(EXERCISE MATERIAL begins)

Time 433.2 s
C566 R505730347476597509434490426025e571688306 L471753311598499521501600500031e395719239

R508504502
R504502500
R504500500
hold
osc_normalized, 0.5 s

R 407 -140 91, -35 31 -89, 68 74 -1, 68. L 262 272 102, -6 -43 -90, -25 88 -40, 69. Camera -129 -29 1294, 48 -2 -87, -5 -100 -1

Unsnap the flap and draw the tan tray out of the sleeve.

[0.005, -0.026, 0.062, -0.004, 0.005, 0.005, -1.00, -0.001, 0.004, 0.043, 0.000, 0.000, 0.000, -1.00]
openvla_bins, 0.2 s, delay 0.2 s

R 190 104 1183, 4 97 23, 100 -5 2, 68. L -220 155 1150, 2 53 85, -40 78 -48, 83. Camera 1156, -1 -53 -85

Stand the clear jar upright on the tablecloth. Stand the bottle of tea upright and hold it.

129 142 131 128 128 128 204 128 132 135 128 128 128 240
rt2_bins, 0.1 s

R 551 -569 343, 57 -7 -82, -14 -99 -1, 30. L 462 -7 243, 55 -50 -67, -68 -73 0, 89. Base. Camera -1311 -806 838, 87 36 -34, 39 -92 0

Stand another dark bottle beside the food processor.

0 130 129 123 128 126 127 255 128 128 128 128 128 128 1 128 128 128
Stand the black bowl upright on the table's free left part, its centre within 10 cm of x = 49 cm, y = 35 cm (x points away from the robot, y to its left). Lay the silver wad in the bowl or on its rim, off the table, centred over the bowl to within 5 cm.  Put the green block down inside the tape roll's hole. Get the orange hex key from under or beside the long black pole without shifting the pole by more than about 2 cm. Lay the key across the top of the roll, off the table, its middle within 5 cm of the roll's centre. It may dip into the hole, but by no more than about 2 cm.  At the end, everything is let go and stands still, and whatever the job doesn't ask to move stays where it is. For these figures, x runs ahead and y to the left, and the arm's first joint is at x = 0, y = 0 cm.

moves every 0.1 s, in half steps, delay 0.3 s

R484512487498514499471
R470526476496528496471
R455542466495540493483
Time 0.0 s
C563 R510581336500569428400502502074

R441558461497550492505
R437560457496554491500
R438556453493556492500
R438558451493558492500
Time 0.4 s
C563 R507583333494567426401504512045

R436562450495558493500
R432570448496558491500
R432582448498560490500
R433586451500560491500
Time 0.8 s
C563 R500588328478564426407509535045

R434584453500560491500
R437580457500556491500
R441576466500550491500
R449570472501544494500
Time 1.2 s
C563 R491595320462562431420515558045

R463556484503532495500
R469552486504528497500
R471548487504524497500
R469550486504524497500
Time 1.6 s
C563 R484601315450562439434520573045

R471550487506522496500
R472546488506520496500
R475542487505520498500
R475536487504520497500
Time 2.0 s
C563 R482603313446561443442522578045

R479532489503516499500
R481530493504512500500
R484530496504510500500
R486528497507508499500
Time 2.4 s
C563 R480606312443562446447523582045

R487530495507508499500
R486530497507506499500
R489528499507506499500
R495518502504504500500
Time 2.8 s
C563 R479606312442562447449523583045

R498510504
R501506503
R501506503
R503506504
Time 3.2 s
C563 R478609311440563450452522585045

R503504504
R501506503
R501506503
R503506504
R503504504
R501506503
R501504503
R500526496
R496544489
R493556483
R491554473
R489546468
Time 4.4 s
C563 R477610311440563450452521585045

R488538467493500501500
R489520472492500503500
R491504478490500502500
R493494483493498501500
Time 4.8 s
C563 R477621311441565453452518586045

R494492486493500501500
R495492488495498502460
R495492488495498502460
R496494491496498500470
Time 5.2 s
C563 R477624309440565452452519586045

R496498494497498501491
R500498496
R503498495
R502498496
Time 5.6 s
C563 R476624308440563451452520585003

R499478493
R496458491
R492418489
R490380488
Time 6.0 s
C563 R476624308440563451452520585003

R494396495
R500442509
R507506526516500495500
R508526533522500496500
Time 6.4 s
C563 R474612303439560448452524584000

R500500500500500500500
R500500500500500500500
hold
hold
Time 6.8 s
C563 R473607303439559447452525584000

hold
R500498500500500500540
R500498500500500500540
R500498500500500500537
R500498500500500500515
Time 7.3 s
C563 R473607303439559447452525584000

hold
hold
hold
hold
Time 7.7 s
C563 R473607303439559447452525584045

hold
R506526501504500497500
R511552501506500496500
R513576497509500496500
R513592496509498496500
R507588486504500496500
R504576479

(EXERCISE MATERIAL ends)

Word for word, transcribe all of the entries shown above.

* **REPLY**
Time 433.2 s
C566 R505730347476597509434490426025e571688306 L471753311598499521501600500031e395719239

R508504502
R504502500
R504500500
hold
osc_normalized, 0.5 s

R 407 -140 91, -35 31 -89, 68 74 -1, 68. L 262 272 102, -6 -43 -90, -25 88 -40, 69. Camera -129 -29 1294, 48 -2 -87, -5 -100 -1

Unsnap the flap and draw the tan tray out of the sleeve.

[0.005, -0.026, 0.062, -0.004, 0.005, 0.005, -1.00, -0.001, 0.004, 0.043, 0.000, 0.000, 0.000, -1.00]
openvla_bins, 0.2 s, delay 0.2 s

R 190 104 1183, 4 97 23, 100 -5 2, 68. L -220 155 1150, 2 53 85, -40 78 -48, 83. Camera 1156, -1 -53 -85

Stand the clear jar upright on the tablecloth. Stand the bottle of tea upright and hold it.

129 142 131 128 128 128 204 128 132 135 128 128 128 240
rt2_bins, 0.1 s

R 551 -569 343, 57 -7 -82, -14 -99 -1, 30. L 462 -7 243, 55 -50 -67, -68 -73 0, 89. Base. Camera -1311 -806 838, 87 36 -34, 39 -92 0

Stand another dark bottle beside the food processor.

0 130 129 123 128 126 127 255 128 128 128 128 128 128 1 128 128 128
Stand the black bowl upright on the table's free left part, its centre within 10 cm of x = 49 cm, y = 35 cm (x points away from the robot, y to its left). Lay the silver wad in the bowl or on its rim, off the table, centred over the bowl to within 5 cm.  Put the green block down inside the tape roll's hole. Get the orange hex key from under or beside the long black pole without shifting the pole by more than about 2 cm. Lay the key across the top of the roll, off the table, its middle within 5 cm of the roll's centre. It may dip into the hole, but by no more than about 2 cm.  At the end, everything is let go and stands still, and whatever the job doesn't ask to move stays where it is. For these figures, x runs ahead and y to the left, and the arm's first joint is at x = 0, y = 0 cm.

moves every 0.1 s, in half steps, delay 0.3 s

R484512487498514499471
R470526476496528496471
R455542466495540493483
Time 0.0 s
C563 R510581336500569428400502502074

R441558461497550492505
R437560457496554491500
R438556453493556492500
R438558451493558492500
Time 0.4 s
C563 R507583333494567426401504512045

R436562450495558493500
R432570448496558491500
R432582448498560490500
R433586451500560491500
Time 0.8 s
C563 R500588328478564426407509535045

R434584453500560491500
R437580457500556491500
R441576466500550491500
R449570472501544494500
Time 1.2 s
C563 R491595320462562431420515558045

R463556484503532495500
R469552486504528497500
R471548487504524497500
R469550486504524497500
Time 1.6 s
C563 R484601315450562439434520573045

R471550487506522496500
R472546488506520496500
R475542487505520498500
R475536487504520497500
Time 2.0 s
C563 R482603313446561443442522578045

R479532489503516499500
R481530493504512500500
R484530496504510500500
R486528497507508499500
Time 2.4 s
C563 R480606312443562446447523582045

R487530495507508499500
R486530497507506499500
R489528499507506499500
R495518502504504500500
Time 2.8 s
C563 R479606312442562447449523583045

R498510504
R501506503
R501506503
R503506504
Time 3.2 s
C563 R478609311440563450452522585045

R503504504
R501506503
R501506503
R503506504
R503504504
R501506503
R501504503
R500526496
R496544489
R493556483
R491554473
R489546468
Time 4.4 s
C563 R477610311440563450452521585045

R488538467493500501500
R489520472492500503500
R491504478490500502500
R493494483493498501500
Time 4.8 s
C563 R477621311441565453452518586045

R494492486493500501500
R495492488495498502460
R495492488495498502460
R496494491496498500470
Time 5.2 s
C563 R477624309440565452452519586045

R496498494497498501491
R500498496
R503498495
R502498496
Time 5.6 s
C563 R476624308440563451452520585003

R499478493
R496458491
R492418489
R490380488
Time 6.0 s
C563 R476624308440563451452520585003

R494396495
R500442509
R507506526516500495500
R508526533522500496500
Time 6.4 s
C563 R474612303439560448452524584000

R500500500500500500500
R500500500500500500500
hold
hold
Time 6.8 s
C563 R473607303439559447452525584000

hold
R500498500500500500540
R500498500500500500540
R500498500500500500537
R500498500500500500515
Time 7.3 s
C563 R473607303439559447452525584000

hold
hold
hold
hold
Time 7.7 s
C563 R473607303439559447452525584045

hold
R506526501504500497500
R511552501506500496500
R513576497509500496500
R513592496509498496500
R507588486504500496500
R504576479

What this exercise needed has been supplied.